For any advanced society, particularly an industrial one, it is necessary to have a well structured system of political economy capable of providing those functions which we find desirable or at the very least necessary in a government. Among those functions is the regulation of private commerce, securing of the domestic order, defense from extrinsic threats, and prevention of disparate resource allocation by provision of equal opportunity, protection of basic social welfare, and maintenance of freedom by operating in a minimally imposing manner.
The Poverty of Political Philosophy
By Nathan Jaco
For any advanced society, particularly an industrial one, it is necessary to have a well structured system of political economy capable of providing those functions which we find desirable or at the very least necessary in a government. Among those functions is the regulation of private commerce, securing of the domestic order, defense from extrinsic threats, and prevention of disparate resource allocation by provision of equal opportunity, protection of basic social welfare, and maintenance of freedom by operating in a minimally imposing manner.

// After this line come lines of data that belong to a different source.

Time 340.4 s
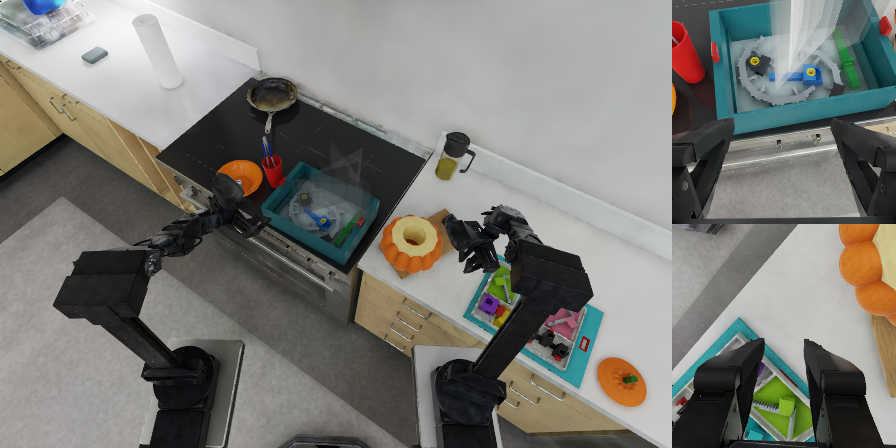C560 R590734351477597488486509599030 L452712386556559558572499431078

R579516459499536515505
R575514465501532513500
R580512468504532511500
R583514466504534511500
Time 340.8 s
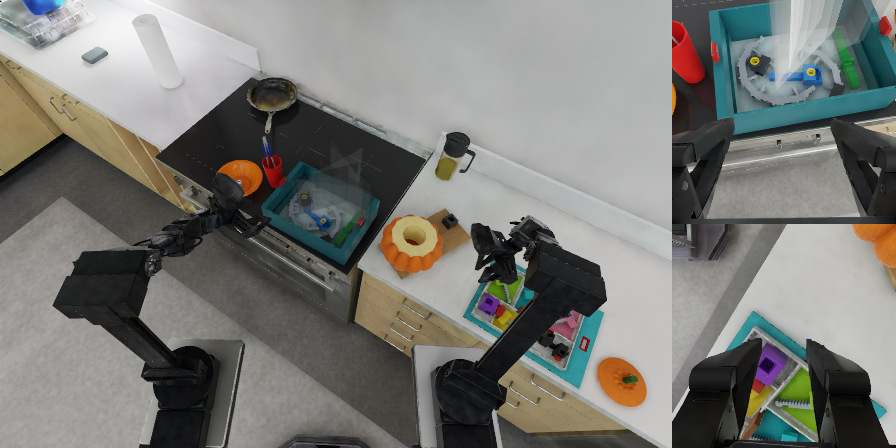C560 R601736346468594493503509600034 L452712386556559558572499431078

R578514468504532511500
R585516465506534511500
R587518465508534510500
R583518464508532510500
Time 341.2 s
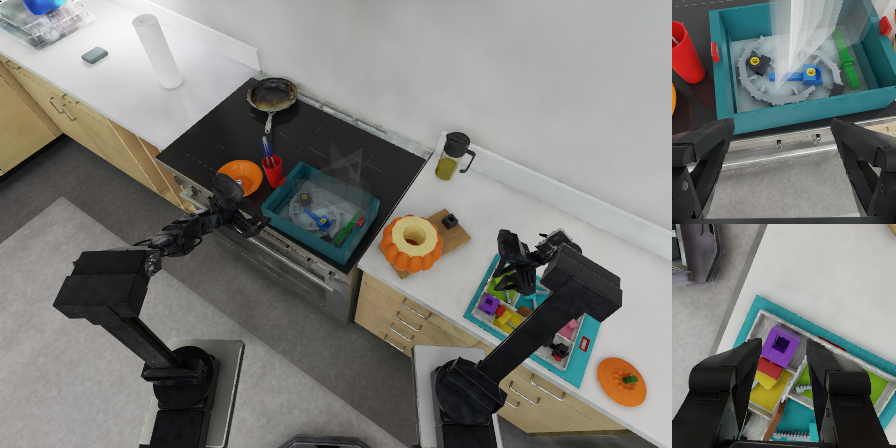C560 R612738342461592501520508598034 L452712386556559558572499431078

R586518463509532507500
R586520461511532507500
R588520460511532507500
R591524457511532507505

Presently we are to set about the task of evaluating various forms of government for their suitability in meeting these ends. Among these various systems of government are a princedom, a republic, and the one which I favor, as you will come to understand, an anarcho-syndicalist arrangement or order of free association if you will.

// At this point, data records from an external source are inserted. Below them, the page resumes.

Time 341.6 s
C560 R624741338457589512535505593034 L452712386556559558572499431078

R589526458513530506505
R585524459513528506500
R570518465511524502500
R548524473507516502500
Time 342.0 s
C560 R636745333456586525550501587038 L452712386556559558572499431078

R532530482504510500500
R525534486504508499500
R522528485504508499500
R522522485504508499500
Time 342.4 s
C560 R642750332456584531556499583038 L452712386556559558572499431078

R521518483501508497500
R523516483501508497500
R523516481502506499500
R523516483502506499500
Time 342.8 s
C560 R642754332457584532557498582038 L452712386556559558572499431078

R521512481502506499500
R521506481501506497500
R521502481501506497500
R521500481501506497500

It is my belief that an order of free association is superior in maximizing individual choice while providing the essential amount of collective action necessary to improve quality of life to those standards many of us enjoyed (though all of us should enjoy) today.
Though my investigation into this matter is essentially based on the urgent need to purport prescriptive information, I will try to be as descriptive as possible. I will first describe in some detail the princedom and the republican governments theoretically constructed by eminent scholars of the bygone era in the first and second parts. Then in the final part I will outline the communal government that I propose as a solution to our worldly woes.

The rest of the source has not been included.